Since the contact pressure is the most important factor, most studies, correlations and mathematical models for measurement of contact conductance are done as a function of this factor.

The thermal contact resistance of certain sandwich kinds of materials that are manufactured by rolling under high temperatures may sometimes be ignored because the decrease in thermal conductivity between them is negligible.

===Interstitial materials===

No truly smooth surfaces really exist, and surface imperfections are visible under a microscope. As a result, when two bodies are pressed together, contact is only performed in a finite number of points, separated by relatively large gaps, as can be shown in Fig. 2. Since the actual contact area is reduced, another resistance for heat flow exists. The gases/fluids filling these gaps may largely influence the total heat flow across the interface.
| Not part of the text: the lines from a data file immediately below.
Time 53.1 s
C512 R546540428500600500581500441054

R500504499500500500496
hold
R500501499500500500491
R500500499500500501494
The thermal conductivity of the interstitial material and its pressure, examined through reference to the Knudsen number, are the two properties governing its influence on contact conductance, and thermal transport in heterogeneous materials in general.
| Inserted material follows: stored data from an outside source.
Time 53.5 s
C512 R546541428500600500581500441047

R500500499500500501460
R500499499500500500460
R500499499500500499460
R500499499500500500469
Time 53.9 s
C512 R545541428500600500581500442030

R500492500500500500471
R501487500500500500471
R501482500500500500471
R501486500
In the absence of interstitial materials, as in a vacuum, the contact resistance will be much larger, since flow through the intimate contact points is dominant.
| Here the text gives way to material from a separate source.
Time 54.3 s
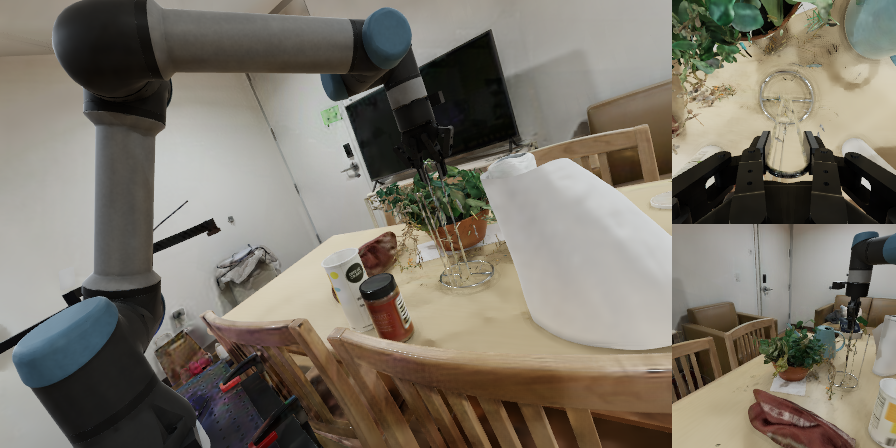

===Surface roughness, waviness and flatness===
One can characterise a surface that has undergone certain finishing operations by three main properties of: roughness, waviness, and fractal dimension. Among these, roughness and fractality are of most importance, with roughness often indicated in terms of a rms value, $\sigma$ and surface fractality denoted generally by D_{f}. The effect of surface structures on thermal conductivity at interfaces is analogous to the concept of electrical contact resistance, also known as ECR, involving contact patch restricted transport of phonons rather than electrons.

===Surface deformations===
When the two bodies come in contact, surface deformation may occur on both bodies. This deformation may either be plastic or elastic, depending on the material properties and the contact pressure. When a surface undergoes plastic deformation, contact resistance is lowered, since the deformation causes the actual contact area to increase

===Surface cleanliness===
The presence of dust particles, acids, etc., can also influence the contact conductance.

==Measurement of thermal contact conductance==
Going back to Formula 2, calculation of the thermal contact conductance may prove difficult, even impossible, due to the difficulty in measuring the contact area, $A$ (A product of surface characteristics, as explained earlier). Because of this, contact conductance/resistance is usually found experimentally, by using a standard apparatus.

The results of such experiments are usually published in Engineering literature, on journals such as Journal of Heat Transfer, International Journal of Heat and Mass Transfer, etc. Unfortunately, a centralized database of contact conductance coefficients does not exist, a situation which sometimes causes companies to use outdated, irrelevant data, or not taking contact conductance as a consideration at all.

CoCoE (Contact Conductance Estimator), a project founded to solve this problem and create a centralized database of contact conductance data and a computer program that uses it, was started in 2006.

==Thermal boundary conductance==

While a finite thermal contact conductance is due to voids at the interface, surface waviness, and surface roughness, etc., a finite conductance exists even at near ideal interfaces as well. This conductance, known as thermal boundary conductance, is due to the differences in electronic and vibrational properties between the contacting materials. This conductance is generally much higher than thermal contact conductance, but becomes important in nanoscale material systems.